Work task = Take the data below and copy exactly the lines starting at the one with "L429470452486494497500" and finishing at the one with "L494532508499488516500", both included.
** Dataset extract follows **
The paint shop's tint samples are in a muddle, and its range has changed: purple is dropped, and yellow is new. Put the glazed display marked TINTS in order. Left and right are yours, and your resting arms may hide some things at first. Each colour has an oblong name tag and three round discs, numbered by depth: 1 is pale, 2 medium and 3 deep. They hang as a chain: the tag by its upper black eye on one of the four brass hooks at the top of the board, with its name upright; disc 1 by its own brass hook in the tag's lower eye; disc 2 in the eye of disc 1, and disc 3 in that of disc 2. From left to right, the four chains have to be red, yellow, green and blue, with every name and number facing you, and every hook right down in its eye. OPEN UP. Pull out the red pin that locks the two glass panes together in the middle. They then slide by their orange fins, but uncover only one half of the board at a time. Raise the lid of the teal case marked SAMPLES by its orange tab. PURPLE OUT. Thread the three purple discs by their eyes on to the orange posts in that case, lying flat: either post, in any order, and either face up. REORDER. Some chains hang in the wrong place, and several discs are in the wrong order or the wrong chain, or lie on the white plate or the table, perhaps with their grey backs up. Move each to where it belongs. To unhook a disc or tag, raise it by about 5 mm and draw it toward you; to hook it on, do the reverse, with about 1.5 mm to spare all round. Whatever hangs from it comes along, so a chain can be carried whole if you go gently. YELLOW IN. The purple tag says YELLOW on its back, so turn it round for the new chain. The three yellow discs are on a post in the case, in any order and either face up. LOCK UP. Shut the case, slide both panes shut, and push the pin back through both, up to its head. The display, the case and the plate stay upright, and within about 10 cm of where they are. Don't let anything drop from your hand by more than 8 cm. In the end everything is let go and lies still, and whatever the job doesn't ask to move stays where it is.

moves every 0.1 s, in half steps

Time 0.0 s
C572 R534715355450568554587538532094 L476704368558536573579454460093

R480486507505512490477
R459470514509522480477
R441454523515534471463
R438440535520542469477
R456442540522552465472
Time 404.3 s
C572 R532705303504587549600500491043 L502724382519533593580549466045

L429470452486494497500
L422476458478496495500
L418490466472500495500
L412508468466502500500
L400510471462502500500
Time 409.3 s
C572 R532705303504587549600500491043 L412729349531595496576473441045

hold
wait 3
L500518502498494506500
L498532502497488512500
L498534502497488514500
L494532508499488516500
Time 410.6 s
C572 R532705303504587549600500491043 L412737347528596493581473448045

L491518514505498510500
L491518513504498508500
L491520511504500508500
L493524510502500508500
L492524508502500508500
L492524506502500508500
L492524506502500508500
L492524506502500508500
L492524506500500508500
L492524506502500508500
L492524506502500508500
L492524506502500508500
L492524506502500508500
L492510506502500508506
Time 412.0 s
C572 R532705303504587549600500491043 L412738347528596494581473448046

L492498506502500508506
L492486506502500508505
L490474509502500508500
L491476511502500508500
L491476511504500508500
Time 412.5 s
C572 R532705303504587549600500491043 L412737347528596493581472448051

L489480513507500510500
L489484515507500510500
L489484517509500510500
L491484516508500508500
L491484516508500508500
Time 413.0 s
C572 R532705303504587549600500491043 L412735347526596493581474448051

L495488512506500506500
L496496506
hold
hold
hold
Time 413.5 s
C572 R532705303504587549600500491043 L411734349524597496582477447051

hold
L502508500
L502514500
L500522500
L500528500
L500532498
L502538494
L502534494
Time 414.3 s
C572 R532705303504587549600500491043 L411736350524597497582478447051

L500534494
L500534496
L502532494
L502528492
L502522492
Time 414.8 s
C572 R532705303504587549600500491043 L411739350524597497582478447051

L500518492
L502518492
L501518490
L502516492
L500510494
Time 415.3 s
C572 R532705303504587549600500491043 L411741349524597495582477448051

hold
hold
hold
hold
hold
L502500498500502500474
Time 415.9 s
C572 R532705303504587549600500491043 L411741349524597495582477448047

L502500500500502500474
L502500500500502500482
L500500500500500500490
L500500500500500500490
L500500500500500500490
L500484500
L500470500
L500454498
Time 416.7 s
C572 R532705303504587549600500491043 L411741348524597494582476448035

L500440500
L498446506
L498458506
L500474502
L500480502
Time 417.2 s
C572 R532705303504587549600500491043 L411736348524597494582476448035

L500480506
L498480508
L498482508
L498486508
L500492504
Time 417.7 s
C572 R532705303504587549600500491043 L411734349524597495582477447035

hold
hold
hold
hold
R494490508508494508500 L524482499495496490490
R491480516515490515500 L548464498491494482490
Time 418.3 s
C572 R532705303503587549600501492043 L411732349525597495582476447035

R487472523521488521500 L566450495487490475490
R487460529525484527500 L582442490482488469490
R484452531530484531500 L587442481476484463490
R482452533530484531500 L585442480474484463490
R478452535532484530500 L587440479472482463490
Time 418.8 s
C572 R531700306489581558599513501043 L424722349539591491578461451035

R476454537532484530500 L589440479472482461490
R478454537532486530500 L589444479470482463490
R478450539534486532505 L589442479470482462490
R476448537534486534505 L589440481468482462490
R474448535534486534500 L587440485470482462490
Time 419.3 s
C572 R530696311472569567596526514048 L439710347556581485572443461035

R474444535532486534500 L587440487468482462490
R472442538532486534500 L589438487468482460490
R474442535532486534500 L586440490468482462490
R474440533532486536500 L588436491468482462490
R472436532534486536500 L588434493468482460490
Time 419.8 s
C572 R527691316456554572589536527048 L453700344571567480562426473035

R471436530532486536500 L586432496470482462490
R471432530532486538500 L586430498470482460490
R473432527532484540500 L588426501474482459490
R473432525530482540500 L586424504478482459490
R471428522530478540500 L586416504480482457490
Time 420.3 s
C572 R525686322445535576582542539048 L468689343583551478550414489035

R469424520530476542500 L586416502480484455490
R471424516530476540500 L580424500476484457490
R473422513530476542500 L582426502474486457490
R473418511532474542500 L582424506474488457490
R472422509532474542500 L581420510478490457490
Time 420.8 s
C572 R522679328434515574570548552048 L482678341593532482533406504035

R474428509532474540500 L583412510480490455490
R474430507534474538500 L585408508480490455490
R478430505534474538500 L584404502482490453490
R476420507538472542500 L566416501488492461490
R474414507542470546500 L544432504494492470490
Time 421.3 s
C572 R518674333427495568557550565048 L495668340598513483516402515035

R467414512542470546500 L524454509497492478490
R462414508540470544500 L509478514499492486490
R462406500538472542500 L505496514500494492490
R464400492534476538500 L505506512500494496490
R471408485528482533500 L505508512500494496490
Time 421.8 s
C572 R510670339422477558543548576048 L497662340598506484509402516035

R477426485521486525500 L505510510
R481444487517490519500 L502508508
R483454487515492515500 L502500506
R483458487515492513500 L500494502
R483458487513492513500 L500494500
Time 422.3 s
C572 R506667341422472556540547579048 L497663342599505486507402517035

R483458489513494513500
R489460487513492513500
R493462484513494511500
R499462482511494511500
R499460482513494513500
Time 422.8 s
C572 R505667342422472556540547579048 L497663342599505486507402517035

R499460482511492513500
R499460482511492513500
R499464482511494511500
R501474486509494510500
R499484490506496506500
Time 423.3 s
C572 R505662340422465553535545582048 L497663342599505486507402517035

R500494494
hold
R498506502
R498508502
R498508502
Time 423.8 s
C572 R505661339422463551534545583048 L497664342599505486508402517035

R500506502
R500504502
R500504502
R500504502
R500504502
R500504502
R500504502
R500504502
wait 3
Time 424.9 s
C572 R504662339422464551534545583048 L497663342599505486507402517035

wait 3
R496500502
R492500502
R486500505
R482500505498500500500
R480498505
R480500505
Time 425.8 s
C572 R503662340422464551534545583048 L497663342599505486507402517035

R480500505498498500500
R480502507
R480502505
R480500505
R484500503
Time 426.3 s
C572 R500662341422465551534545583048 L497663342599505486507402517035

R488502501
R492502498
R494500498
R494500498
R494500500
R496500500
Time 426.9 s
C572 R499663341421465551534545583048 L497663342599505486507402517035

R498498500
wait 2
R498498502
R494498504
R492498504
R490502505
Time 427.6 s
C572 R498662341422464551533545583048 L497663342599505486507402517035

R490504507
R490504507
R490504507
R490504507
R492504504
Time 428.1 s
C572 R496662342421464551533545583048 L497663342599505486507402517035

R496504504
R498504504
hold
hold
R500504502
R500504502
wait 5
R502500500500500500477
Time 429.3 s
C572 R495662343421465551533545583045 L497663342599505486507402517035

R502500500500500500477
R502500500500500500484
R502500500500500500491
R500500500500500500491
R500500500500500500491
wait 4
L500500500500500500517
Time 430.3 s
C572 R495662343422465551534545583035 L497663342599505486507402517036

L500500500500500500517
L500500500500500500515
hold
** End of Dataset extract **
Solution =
L429470452486494497500
L422476458478496495500
L418490466472500495500
L412508468466502500500
L400510471462502500500
Time 409.3 s
C572 R532705303504587549600500491043 L412729349531595496576473441045

hold
wait 3
L500518502498494506500
L498532502497488512500
L498534502497488514500
L494532508499488516500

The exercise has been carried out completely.